In Miles v. Guice, 2014 U.S. Dist. LEXIS 51507 (ED NC, April 10, 2014), a North Carolina federal district court allowed an inmate to move ahead, but denied a temporary restraining order, in plaintiff's suit seeking recognition of Nations of Gods and Earth as a religion and accommodation of his religious diet and other practices.

In Rossi v. Fischer, 2014 U.S. Dist. LEXIS 52068 (SD NY, April 15, 2014), a New York federal district court adopted a magistrate's recommendations (2014 U.S. Dist. LEXIS 52146, March 31, 2014) and refused to grant a Rastafarian inmate a preliminary injunction to allow a group Rastafarian celebration on April 21 after prison authorities agreed to excuse plaintiff from work that day and serve him a vegetarian meal.

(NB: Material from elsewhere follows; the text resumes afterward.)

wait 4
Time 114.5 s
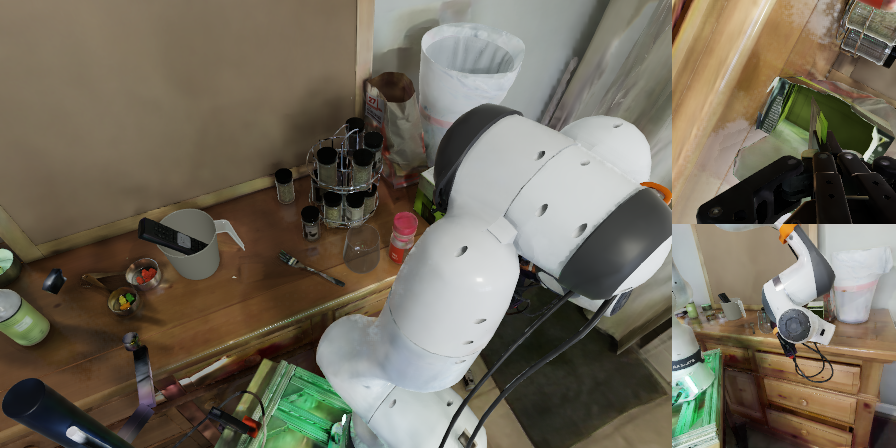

In Johnson v. Hicks, 2014 U.S. Dist. LEXIS 54239 (ED CA, April 17, 2014), a California federal magistrate judge held that an inmate's complaint that his religious materials were confiscated should be dismissed, with leave to amend, since he had not alleged any facts indicating that this substantially burdened his religious exercise.

In Villalobos v. Bosenko, 2014 U.S. Dist. LEXIS 54280 (ED CA, April 16, 2014), a California federal magistrate judge dismissed, but with leave to file an amended complaint, a Buddhist inmate's claim that he was denied a vegetarian diet.